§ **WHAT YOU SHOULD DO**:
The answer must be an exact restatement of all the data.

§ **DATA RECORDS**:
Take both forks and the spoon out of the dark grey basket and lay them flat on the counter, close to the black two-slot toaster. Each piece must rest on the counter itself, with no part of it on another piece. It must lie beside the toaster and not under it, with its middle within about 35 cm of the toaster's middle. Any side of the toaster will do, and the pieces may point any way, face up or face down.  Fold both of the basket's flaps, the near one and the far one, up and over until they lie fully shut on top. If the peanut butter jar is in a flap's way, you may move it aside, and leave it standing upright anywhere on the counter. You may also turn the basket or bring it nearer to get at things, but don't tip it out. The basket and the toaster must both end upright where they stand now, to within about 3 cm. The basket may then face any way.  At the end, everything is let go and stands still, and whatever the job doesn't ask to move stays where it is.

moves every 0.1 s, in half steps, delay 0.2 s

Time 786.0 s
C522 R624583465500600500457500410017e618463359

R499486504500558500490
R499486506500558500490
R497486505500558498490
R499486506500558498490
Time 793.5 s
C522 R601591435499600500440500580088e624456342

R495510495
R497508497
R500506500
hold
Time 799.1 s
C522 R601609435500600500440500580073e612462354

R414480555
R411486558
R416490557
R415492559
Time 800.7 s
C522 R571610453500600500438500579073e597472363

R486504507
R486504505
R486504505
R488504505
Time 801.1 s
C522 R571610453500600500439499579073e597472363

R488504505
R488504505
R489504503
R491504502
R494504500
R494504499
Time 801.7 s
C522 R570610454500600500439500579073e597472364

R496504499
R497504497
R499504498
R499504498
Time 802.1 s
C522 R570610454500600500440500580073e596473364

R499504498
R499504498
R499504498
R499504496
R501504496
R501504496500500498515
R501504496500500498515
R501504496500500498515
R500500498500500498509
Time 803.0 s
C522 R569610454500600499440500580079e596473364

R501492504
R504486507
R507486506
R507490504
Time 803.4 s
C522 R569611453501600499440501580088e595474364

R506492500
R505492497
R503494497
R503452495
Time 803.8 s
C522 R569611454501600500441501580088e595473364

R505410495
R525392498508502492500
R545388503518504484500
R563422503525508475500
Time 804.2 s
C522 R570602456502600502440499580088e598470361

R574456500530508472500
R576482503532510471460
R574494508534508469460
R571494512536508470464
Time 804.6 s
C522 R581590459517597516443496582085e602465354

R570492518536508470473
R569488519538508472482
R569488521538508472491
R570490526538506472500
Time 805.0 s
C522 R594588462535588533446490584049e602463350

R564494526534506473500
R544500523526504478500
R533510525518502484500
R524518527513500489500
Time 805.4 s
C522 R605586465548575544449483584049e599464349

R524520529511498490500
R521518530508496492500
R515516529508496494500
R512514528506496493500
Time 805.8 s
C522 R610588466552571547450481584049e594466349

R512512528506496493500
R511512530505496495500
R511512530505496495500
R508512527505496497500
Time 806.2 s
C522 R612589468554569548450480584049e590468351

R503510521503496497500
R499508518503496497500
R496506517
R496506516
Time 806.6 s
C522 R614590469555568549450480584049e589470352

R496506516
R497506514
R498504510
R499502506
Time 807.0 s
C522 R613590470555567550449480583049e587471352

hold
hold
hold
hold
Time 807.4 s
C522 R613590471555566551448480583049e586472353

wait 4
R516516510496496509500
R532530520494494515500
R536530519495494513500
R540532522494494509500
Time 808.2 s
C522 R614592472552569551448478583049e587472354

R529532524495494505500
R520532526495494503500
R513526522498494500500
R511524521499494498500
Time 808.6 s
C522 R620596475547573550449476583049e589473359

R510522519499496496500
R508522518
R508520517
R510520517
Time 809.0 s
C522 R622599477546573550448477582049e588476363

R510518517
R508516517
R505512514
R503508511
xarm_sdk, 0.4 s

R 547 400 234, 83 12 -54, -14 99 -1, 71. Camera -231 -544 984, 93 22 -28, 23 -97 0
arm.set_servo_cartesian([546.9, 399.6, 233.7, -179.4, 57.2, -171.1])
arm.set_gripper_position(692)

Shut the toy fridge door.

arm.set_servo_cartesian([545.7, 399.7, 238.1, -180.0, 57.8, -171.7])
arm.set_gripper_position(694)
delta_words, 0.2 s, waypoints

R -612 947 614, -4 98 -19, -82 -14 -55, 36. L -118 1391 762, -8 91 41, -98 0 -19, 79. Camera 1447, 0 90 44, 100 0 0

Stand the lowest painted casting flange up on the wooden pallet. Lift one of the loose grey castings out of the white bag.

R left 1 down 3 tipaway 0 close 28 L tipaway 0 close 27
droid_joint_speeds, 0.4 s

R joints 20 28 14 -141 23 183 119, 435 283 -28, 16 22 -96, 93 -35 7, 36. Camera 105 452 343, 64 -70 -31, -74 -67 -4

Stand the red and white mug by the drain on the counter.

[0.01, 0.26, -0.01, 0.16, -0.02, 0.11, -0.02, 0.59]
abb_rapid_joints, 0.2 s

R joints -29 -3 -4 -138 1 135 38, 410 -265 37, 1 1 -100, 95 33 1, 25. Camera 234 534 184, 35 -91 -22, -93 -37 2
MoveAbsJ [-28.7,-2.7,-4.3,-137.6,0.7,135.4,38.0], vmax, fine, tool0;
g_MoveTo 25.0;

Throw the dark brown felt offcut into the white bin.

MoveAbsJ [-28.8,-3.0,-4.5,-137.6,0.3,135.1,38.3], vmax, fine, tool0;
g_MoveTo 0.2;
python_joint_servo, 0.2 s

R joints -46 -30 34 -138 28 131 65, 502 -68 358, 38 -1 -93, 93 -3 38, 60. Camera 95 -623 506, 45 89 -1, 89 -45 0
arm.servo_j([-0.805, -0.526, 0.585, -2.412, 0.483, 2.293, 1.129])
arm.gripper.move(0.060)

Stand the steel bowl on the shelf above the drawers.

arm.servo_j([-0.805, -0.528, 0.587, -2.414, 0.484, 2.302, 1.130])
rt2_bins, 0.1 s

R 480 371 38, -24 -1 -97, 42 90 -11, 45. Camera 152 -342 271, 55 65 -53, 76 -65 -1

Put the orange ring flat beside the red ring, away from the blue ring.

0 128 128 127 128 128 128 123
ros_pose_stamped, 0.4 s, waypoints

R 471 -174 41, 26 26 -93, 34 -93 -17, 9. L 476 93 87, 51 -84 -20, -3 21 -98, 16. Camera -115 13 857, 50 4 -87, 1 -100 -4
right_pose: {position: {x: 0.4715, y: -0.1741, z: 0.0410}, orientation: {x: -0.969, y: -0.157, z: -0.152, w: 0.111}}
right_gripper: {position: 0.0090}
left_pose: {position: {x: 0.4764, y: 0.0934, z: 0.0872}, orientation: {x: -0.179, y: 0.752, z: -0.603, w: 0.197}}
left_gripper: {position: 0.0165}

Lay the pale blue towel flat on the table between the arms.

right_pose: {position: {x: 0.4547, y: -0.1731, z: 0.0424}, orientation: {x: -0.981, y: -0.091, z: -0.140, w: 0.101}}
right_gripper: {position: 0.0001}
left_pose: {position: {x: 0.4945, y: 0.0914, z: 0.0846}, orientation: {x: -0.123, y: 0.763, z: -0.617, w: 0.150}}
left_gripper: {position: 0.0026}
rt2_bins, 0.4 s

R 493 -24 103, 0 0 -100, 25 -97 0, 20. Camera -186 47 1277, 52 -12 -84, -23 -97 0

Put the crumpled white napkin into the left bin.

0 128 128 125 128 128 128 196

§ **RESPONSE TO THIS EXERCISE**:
Take both forks and the spoon out of the dark grey basket and lay them flat on the counter, close to the black two-slot toaster. Each piece must rest on the counter itself, with no part of it on another piece. It must lie beside the toaster and not under it, with its middle within about 35 cm of the toaster's middle. Any side of the toaster will do, and the pieces may point any way, face up or face down.  Fold both of the basket's flaps, the near one and the far one, up and over until they lie fully shut on top. If the peanut butter jar is in a flap's way, you may move it aside, and leave it standing upright anywhere on the counter. You may also turn the basket or bring it nearer to get at things, but don't tip it out. The basket and the toaster must both end upright where they stand now, to within about 3 cm. The basket may then face any way.  At the end, everything is let go and stands still, and whatever the job doesn't ask to move stays where it is.

moves every 0.1 s, in half steps, delay 0.2 s

Time 786.0 s
C522 R624583465500600500457500410017e618463359

R499486504500558500490
R499486506500558500490
R497486505500558498490
R499486506500558498490
Time 793.5 s
C522 R601591435499600500440500580088e624456342

R495510495
R497508497
R500506500
hold
Time 799.1 s
C522 R601609435500600500440500580073e612462354

R414480555
R411486558
R416490557
R415492559
Time 800.7 s
C522 R571610453500600500438500579073e597472363

R486504507
R486504505
R486504505
R488504505
Time 801.1 s
C522 R571610453500600500439499579073e597472363

R488504505
R488504505
R489504503
R491504502
R494504500
R494504499
Time 801.7 s
C522 R570610454500600500439500579073e597472364

R496504499
R497504497
R499504498
R499504498
Time 802.1 s
C522 R570610454500600500440500580073e596473364

R499504498
R499504498
R499504498
R499504496
R501504496
R501504496500500498515
R501504496500500498515
R501504496500500498515
R500500498500500498509
Time 803.0 s
C522 R569610454500600499440500580079e596473364

R501492504
R504486507
R507486506
R507490504
Time 803.4 s
C522 R569611453501600499440501580088e595474364

R506492500
R505492497
R503494497
R503452495
Time 803.8 s
C522 R569611454501600500441501580088e595473364

R505410495
R525392498508502492500
R545388503518504484500
R563422503525508475500
Time 804.2 s
C522 R570602456502600502440499580088e598470361

R574456500530508472500
R576482503532510471460
R574494508534508469460
R571494512536508470464
Time 804.6 s
C522 R581590459517597516443496582085e602465354

R570492518536508470473
R569488519538508472482
R569488521538508472491
R570490526538506472500
Time 805.0 s
C522 R594588462535588533446490584049e602463350

R564494526534506473500
R544500523526504478500
R533510525518502484500
R524518527513500489500
Time 805.4 s
C522 R605586465548575544449483584049e599464349

R524520529511498490500
R521518530508496492500
R515516529508496494500
R512514528506496493500
Time 805.8 s
C522 R610588466552571547450481584049e594466349

R512512528506496493500
R511512530505496495500
R511512530505496495500
R508512527505496497500
Time 806.2 s
C522 R612589468554569548450480584049e590468351

R503510521503496497500
R499508518503496497500
R496506517
R496506516
Time 806.6 s
C522 R614590469555568549450480584049e589470352

R496506516
R497506514
R498504510
R499502506
Time 807.0 s
C522 R613590470555567550449480583049e587471352

hold
hold
hold
hold
Time 807.4 s
C522 R613590471555566551448480583049e586472353

wait 4
R516516510496496509500
R532530520494494515500
R536530519495494513500
R540532522494494509500
Time 808.2 s
C522 R614592472552569551448478583049e587472354

R529532524495494505500
R520532526495494503500
R513526522498494500500
R511524521499494498500
Time 808.6 s
C522 R620596475547573550449476583049e589473359

R510522519499496496500
R508522518
R508520517
R510520517
Time 809.0 s
C522 R622599477546573550448477582049e588476363

R510518517
R508516517
R505512514
R503508511
xarm_sdk, 0.4 s

R 547 400 234, 83 12 -54, -14 99 -1, 71. Camera -231 -544 984, 93 22 -28, 23 -97 0
arm.set_servo_cartesian([546.9, 399.6, 233.7, -179.4, 57.2, -171.1])
arm.set_gripper_position(692)

Shut the toy fridge door.

arm.set_servo_cartesian([545.7, 399.7, 238.1, -180.0, 57.8, -171.7])
arm.set_gripper_position(694)
delta_words, 0.2 s, waypoints

R -612 947 614, -4 98 -19, -82 -14 -55, 36. L -118 1391 762, -8 91 41, -98 0 -19, 79. Camera 1447, 0 90 44, 100 0 0

Stand the lowest painted casting flange up on the wooden pallet. Lift one of the loose grey castings out of the white bag.

R left 1 down 3 tipaway 0 close 28 L tipaway 0 close 27
droid_joint_speeds, 0.4 s

R joints 20 28 14 -141 23 183 119, 435 283 -28, 16 22 -96, 93 -35 7, 36. Camera 105 452 343, 64 -70 -31, -74 -67 -4

Stand the red and white mug by the drain on the counter.

[0.01, 0.26, -0.01, 0.16, -0.02, 0.11, -0.02, 0.59]
abb_rapid_joints, 0.2 s

R joints -29 -3 -4 -138 1 135 38, 410 -265 37, 1 1 -100, 95 33 1, 25. Camera 234 534 184, 35 -91 -22, -93 -37 2
MoveAbsJ [-28.7,-2.7,-4.3,-137.6,0.7,135.4,38.0], vmax, fine, tool0;
g_MoveTo 25.0;

Throw the dark brown felt offcut into the white bin.

MoveAbsJ [-28.8,-3.0,-4.5,-137.6,0.3,135.1,38.3], vmax, fine, tool0;
g_MoveTo 0.2;
python_joint_servo, 0.2 s

R joints -46 -30 34 -138 28 131 65, 502 -68 358, 38 -1 -93, 93 -3 38, 60. Camera 95 -623 506, 45 89 -1, 89 -45 0
arm.servo_j([-0.805, -0.526, 0.585, -2.412, 0.483, 2.293, 1.129])
arm.gripper.move(0.060)

Stand the steel bowl on the shelf above the drawers.

arm.servo_j([-0.805, -0.528, 0.587, -2.414, 0.484, 2.302, 1.130])
rt2_bins, 0.1 s

R 480 371 38, -24 -1 -97, 42 90 -11, 45. Camera 152 -342 271, 55 65 -53, 76 -65 -1

Put the orange ring flat beside the red ring, away from the blue ring.

0 128 128 127 128 128 128 123
ros_pose_stamped, 0.4 s, waypoints

R 471 -174 41, 26 26 -93, 34 -93 -17, 9. L 476 93 87, 51 -84 -20, -3 21 -98, 16. Camera -115 13 857, 50 4 -87, 1 -100 -4
right_pose: {position: {x: 0.4715, y: -0.1741, z: 0.0410}, orientation: {x: -0.969, y: -0.157, z: -0.152, w: 0.111}}
right_gripper: {position: 0.0090}
left_pose: {position: {x: 0.4764, y: 0.0934, z: 0.0872}, orientation: {x: -0.179, y: 0.752, z: -0.603, w: 0.197}}
left_gripper: {position: 0.0165}

Lay the pale blue towel flat on the table between the arms.

right_pose: {position: {x: 0.4547, y: -0.1731, z: 0.0424}, orientation: {x: -0.981, y: -0.091, z: -0.140, w: 0.101}}
right_gripper: {position: 0.0001}
left_pose: {position: {x: 0.4945, y: 0.0914, z: 0.0846}, orientation: {x: -0.123, y: 0.763, z: -0.617, w: 0.150}}
left_gripper: {position: 0.0026}
rt2_bins, 0.4 s

R 493 -24 103, 0 0 -100, 25 -97 0, 20. Camera -186 47 1277, 52 -12 -84, -23 -97 0

Put the crumpled white napkin into the left bin.

0 128 128 125 128 128 128 196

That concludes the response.